Only 400 metres south of the Morwell township, the fire has entrapped residents in an unrelenting cloud of raw coal fire smoke, broken air pollution records and thrown the community into a public health emergency.

With a 1.2-kilometre, 300-millimetre water main line still hastily being constructed by mine operator by GDF Suez Australian Energy to the firefront, and windy conditions still to come, the CFA has predicted the firefight will last weeks.

Construction, Forestry, Mining and Energy Union mining and energy president Luke van der Meulen said on ongoing regime of cost cutting at the operation had created an "negligent risk to the community".

"The company is operating in a financially constrained time and will always try and do the things that Hazelwood does – but the only thing that prevents that is regulation, which clearly hasn't been going on here," Mr Van der Meulen said.

"The government has been asleep at the wheel for a long time, and I think there has been far too cozy a relationship between regulators and these power corporations and no one from the community gets a look in to this."

However a spokesperson for GDF Suez said the fire preparedness of the mine had nothing to do with cost cutting.

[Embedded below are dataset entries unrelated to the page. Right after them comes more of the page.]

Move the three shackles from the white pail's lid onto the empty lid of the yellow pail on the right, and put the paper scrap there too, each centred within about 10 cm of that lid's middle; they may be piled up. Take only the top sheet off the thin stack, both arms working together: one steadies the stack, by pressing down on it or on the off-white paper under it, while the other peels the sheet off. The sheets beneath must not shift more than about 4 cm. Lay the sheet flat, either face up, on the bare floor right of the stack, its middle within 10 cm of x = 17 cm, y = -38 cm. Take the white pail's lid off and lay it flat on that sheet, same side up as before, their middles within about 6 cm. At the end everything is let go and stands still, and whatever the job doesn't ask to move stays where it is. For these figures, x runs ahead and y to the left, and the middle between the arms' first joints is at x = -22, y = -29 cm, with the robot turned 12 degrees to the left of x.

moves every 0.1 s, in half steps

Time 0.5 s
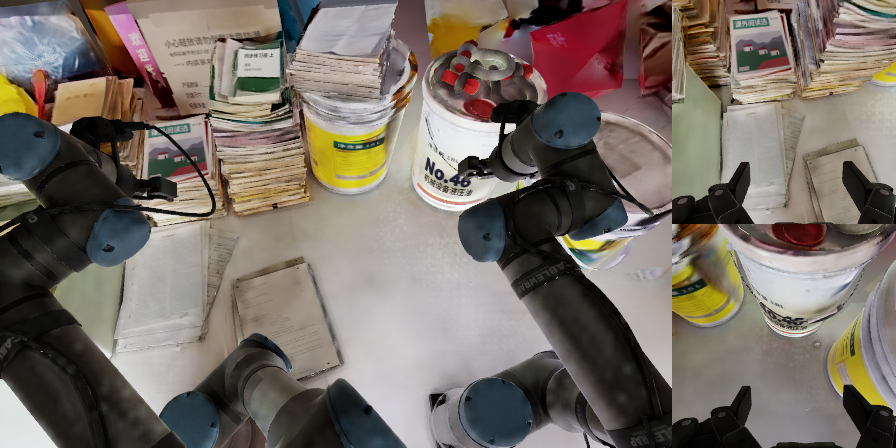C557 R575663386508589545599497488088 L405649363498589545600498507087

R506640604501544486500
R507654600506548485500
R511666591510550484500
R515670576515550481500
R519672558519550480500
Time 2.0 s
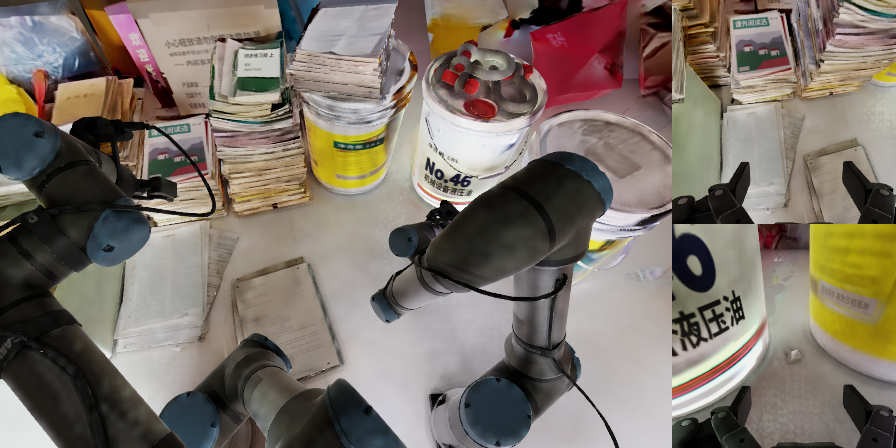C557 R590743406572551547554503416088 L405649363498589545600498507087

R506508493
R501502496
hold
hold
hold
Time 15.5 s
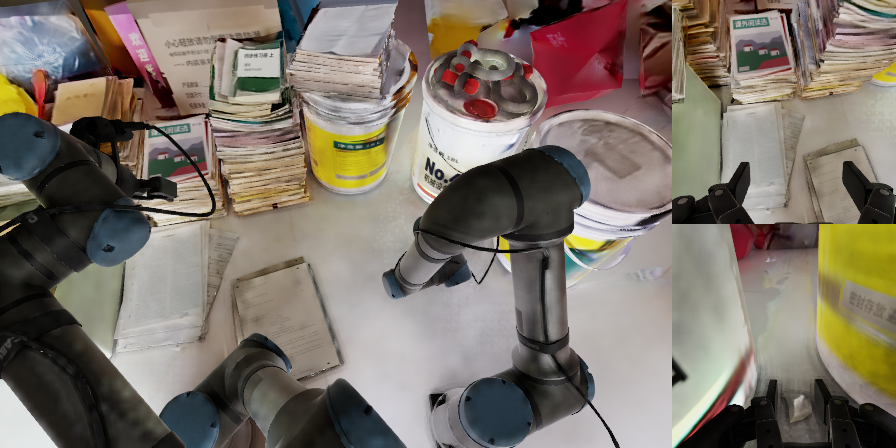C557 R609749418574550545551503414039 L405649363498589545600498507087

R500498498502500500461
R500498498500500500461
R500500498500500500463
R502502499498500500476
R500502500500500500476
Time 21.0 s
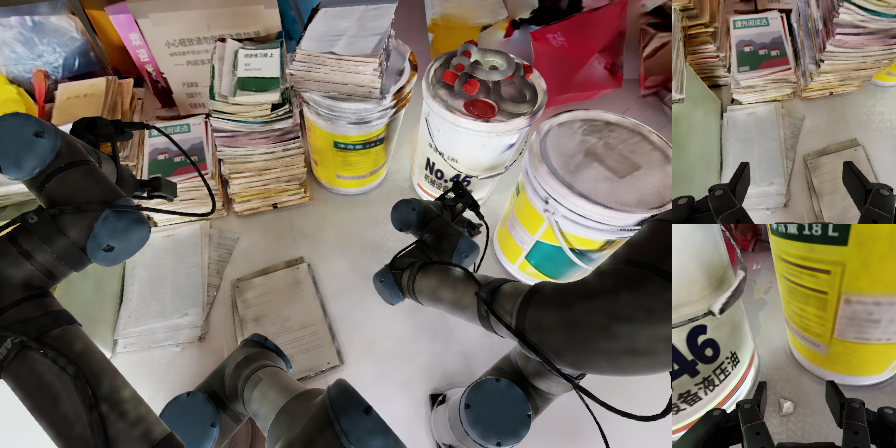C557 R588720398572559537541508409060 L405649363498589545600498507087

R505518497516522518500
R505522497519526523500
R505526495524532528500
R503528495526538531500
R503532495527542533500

"GDF SUEZ Hazelwood has a comprehensive fire prevention and protection strategy in place in the Morwell mine to protect this critical infrastructure," the spokesperson said.

"It is important to remember that this fire started outside the mine in quite extraordinary weather conditions that posed a threat, not only to the mine but to large parts of the surrounding farmland and communities."

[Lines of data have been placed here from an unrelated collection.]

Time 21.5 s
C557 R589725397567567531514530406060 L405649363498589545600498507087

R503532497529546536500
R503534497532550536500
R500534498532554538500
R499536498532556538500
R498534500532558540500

However Monash University environmental engineering senior lecturer Gavin Mudd said mine management should have been far better prepared for the risk of fire spread from neighbouring grassfire.

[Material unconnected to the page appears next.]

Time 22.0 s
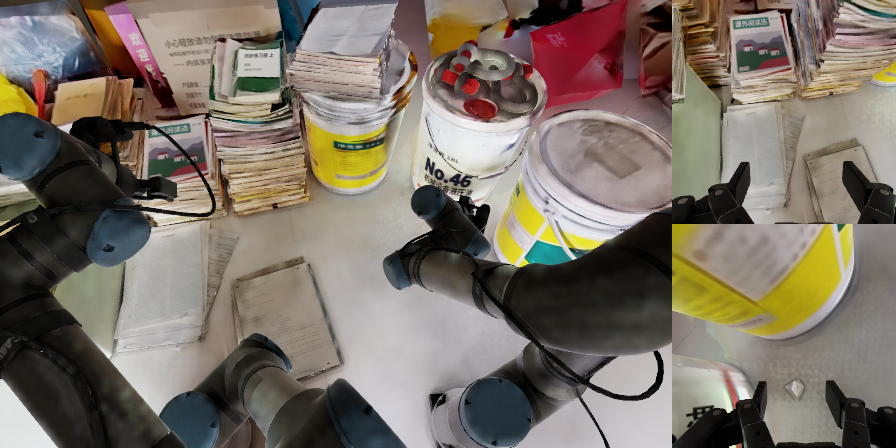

"That entire section of mine has been unused for years – decades in some areas – it should have been completely rehabilitated by now with a clay or soil cover – the question is whether they've been allowed to constantly defer the capping of those mines under their mining licence requirements," Dr Mudd said.

"Either the regulation on the mine in terms of rehabilitation is far too lax, or the policing of it is just not happening – but either way there's clearly been a major stuff up somewhere."

Environment Victoria's acting chief executive Mark Wakeham said the whole situation called for a public inquiry into what had contributed to the incident's severity and its impact on the community.

"There seems to be a persistent and patented culture of failure in regulation of the oldest mines in the Valley, where the regulator appears ill-equipped or disinterested in doing anything about it," Mr Wakeham said.

"The public deserves to know whether it's the company's failing to meet requirements government has set for them or whether the government is not setting adequate benchmarks for the operation."

Mr Kotsiras' office said all government agencies were entirely focused on putting out this fire and dealing with the impacts on the community, and government would assess and review the incident after the situation was brought under control.